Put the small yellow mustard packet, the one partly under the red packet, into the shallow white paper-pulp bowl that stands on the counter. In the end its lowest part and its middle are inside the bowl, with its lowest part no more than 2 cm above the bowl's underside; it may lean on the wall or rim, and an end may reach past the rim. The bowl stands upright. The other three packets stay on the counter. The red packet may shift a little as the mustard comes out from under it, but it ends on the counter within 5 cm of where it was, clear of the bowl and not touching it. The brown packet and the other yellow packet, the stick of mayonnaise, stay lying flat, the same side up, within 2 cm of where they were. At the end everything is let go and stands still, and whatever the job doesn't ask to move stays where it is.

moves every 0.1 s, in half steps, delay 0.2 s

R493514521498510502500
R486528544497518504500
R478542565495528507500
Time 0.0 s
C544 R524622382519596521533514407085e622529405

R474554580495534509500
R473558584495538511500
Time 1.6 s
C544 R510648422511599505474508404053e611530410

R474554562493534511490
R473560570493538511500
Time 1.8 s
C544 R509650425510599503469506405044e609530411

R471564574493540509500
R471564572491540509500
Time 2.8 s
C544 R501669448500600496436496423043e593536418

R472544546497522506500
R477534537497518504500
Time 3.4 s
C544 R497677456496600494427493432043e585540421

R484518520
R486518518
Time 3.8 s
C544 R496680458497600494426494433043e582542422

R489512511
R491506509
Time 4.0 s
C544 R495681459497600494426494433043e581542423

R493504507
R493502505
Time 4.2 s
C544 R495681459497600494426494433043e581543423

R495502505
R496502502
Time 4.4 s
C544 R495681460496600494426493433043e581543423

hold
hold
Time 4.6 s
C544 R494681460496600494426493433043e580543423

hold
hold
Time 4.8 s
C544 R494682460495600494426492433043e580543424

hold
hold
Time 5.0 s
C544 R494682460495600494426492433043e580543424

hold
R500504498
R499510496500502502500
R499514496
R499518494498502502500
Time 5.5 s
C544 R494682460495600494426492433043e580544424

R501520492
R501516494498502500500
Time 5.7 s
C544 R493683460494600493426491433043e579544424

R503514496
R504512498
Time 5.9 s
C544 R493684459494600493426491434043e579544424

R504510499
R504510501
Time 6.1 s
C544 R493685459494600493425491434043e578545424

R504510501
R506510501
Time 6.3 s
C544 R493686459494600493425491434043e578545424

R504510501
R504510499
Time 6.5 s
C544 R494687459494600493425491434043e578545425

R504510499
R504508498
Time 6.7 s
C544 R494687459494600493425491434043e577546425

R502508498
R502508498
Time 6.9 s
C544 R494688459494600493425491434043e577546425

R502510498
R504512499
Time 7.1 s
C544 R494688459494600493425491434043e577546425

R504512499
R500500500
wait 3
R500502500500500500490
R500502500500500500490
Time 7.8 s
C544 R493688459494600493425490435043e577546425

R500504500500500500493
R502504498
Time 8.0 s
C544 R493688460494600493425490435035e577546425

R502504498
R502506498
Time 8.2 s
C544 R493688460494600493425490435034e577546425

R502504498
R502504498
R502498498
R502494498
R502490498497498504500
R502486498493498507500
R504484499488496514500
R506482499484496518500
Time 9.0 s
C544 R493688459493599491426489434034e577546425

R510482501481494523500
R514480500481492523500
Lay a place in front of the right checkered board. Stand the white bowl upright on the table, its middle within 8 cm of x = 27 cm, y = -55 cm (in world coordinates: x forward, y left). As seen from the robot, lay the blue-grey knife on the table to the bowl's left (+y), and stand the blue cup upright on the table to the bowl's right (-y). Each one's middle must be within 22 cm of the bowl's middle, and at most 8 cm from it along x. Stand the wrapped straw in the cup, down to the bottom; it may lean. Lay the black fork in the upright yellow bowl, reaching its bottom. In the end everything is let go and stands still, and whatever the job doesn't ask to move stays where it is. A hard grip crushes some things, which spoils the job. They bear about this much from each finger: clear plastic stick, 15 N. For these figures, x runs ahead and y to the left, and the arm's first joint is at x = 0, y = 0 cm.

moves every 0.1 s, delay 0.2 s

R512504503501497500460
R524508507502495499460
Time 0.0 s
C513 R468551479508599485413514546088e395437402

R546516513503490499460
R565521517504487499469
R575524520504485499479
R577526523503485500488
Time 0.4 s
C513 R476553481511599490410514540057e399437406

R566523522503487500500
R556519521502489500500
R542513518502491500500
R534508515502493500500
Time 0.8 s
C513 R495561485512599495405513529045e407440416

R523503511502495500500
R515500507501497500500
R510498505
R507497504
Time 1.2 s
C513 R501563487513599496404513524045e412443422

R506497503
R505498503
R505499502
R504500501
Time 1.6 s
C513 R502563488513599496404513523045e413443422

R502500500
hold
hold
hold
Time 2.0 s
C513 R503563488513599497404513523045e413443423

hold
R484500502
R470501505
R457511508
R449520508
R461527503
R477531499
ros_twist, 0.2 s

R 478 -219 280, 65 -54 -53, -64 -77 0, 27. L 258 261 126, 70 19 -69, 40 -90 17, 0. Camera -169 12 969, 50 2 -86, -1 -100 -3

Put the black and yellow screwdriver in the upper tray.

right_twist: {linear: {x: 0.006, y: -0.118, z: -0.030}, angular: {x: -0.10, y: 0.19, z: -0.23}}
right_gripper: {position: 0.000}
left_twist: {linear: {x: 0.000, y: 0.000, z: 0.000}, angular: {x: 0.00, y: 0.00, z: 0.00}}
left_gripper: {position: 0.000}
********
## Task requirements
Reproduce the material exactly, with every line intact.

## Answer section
Put the small yellow mustard packet, the one partly under the red packet, into the shallow white paper-pulp bowl that stands on the counter. In the end its lowest part and its middle are inside the bowl, with its lowest part no more than 2 cm above the bowl's underside; it may lean on the wall or rim, and an end may reach past the rim. The bowl stands upright. The other three packets stay on the counter. The red packet may shift a little as the mustard comes out from under it, but it ends on the counter within 5 cm of where it was, clear of the bowl and not touching it. The brown packet and the other yellow packet, the stick of mayonnaise, stay lying flat, the same side up, within 2 cm of where they were. At the end everything is let go and stands still, and whatever the job doesn't ask to move stays where it is.

moves every 0.1 s, in half steps, delay 0.2 s

R493514521498510502500
R486528544497518504500
R478542565495528507500
Time 0.0 s
C544 R524622382519596521533514407085e622529405

R474554580495534509500
R473558584495538511500
Time 1.6 s
C544 R510648422511599505474508404053e611530410

R474554562493534511490
R473560570493538511500
Time 1.8 s
C544 R509650425510599503469506405044e609530411

R471564574493540509500
R471564572491540509500
Time 2.8 s
C544 R501669448500600496436496423043e593536418

R472544546497522506500
R477534537497518504500
Time 3.4 s
C544 R497677456496600494427493432043e585540421

R484518520
R486518518
Time 3.8 s
C544 R496680458497600494426494433043e582542422

R489512511
R491506509
Time 4.0 s
C544 R495681459497600494426494433043e581542423

R493504507
R493502505
Time 4.2 s
C544 R495681459497600494426494433043e581543423

R495502505
R496502502
Time 4.4 s
C544 R495681460496600494426493433043e581543423

hold
hold
Time 4.6 s
C544 R494681460496600494426493433043e580543423

hold
hold
Time 4.8 s
C544 R494682460495600494426492433043e580543424

hold
hold
Time 5.0 s
C544 R494682460495600494426492433043e580543424

hold
R500504498
R499510496500502502500
R499514496
R499518494498502502500
Time 5.5 s
C544 R494682460495600494426492433043e580544424

R501520492
R501516494498502500500
Time 5.7 s
C544 R493683460494600493426491433043e579544424

R503514496
R504512498
Time 5.9 s
C544 R493684459494600493426491434043e579544424

R504510499
R504510501
Time 6.1 s
C544 R493685459494600493425491434043e578545424

R504510501
R506510501
Time 6.3 s
C544 R493686459494600493425491434043e578545424

R504510501
R504510499
Time 6.5 s
C544 R494687459494600493425491434043e578545425

R504510499
R504508498
Time 6.7 s
C544 R494687459494600493425491434043e577546425

R502508498
R502508498
Time 6.9 s
C544 R494688459494600493425491434043e577546425

R502510498
R504512499
Time 7.1 s
C544 R494688459494600493425491434043e577546425

R504512499
R500500500
wait 3
R500502500500500500490
R500502500500500500490
Time 7.8 s
C544 R493688459494600493425490435043e577546425

R500504500500500500493
R502504498
Time 8.0 s
C544 R493688460494600493425490435035e577546425

R502504498
R502506498
Time 8.2 s
C544 R493688460494600493425490435034e577546425

R502504498
R502504498
R502498498
R502494498
R502490498497498504500
R502486498493498507500
R504484499488496514500
R506482499484496518500
Time 9.0 s
C544 R493688459493599491426489434034e577546425

R510482501481494523500
R514480500481492523500
Lay a place in front of the right checkered board. Stand the white bowl upright on the table, its middle within 8 cm of x = 27 cm, y = -55 cm (in world coordinates: x forward, y left). As seen from the robot, lay the blue-grey knife on the table to the bowl's left (+y), and stand the blue cup upright on the table to the bowl's right (-y). Each one's middle must be within 22 cm of the bowl's middle, and at most 8 cm from it along x. Stand the wrapped straw in the cup, down to the bottom; it may lean. Lay the black fork in the upright yellow bowl, reaching its bottom. In the end everything is let go and stands still, and whatever the job doesn't ask to move stays where it is. A hard grip crushes some things, which spoils the job. They bear about this much from each finger: clear plastic stick, 15 N. For these figures, x runs ahead and y to the left, and the arm's first joint is at x = 0, y = 0 cm.

moves every 0.1 s, delay 0.2 s

R512504503501497500460
R524508507502495499460
Time 0.0 s
C513 R468551479508599485413514546088e395437402

R546516513503490499460
R565521517504487499469
R575524520504485499479
R577526523503485500488
Time 0.4 s
C513 R476553481511599490410514540057e399437406

R566523522503487500500
R556519521502489500500
R542513518502491500500
R534508515502493500500
Time 0.8 s
C513 R495561485512599495405513529045e407440416

R523503511502495500500
R515500507501497500500
R510498505
R507497504
Time 1.2 s
C513 R501563487513599496404513524045e412443422

R506497503
R505498503
R505499502
R504500501
Time 1.6 s
C513 R502563488513599496404513523045e413443422

R502500500
hold
hold
hold
Time 2.0 s
C513 R503563488513599497404513523045e413443423

hold
R484500502
R470501505
R457511508
R449520508
R461527503
R477531499
ros_twist, 0.2 s

R 478 -219 280, 65 -54 -53, -64 -77 0, 27. L 258 261 126, 70 19 -69, 40 -90 17, 0. Camera -169 12 969, 50 2 -86, -1 -100 -3

Put the black and yellow screwdriver in the upper tray.

right_twist: {linear: {x: 0.006, y: -0.118, z: -0.030}, angular: {x: -0.10, y: 0.19, z: -0.23}}
right_gripper: {position: 0.000}
left_twist: {linear: {x: 0.000, y: 0.000, z: 0.000}, angular: {x: 0.00, y: 0.00, z: 0.00}}
left_gripper: {position: 0.000}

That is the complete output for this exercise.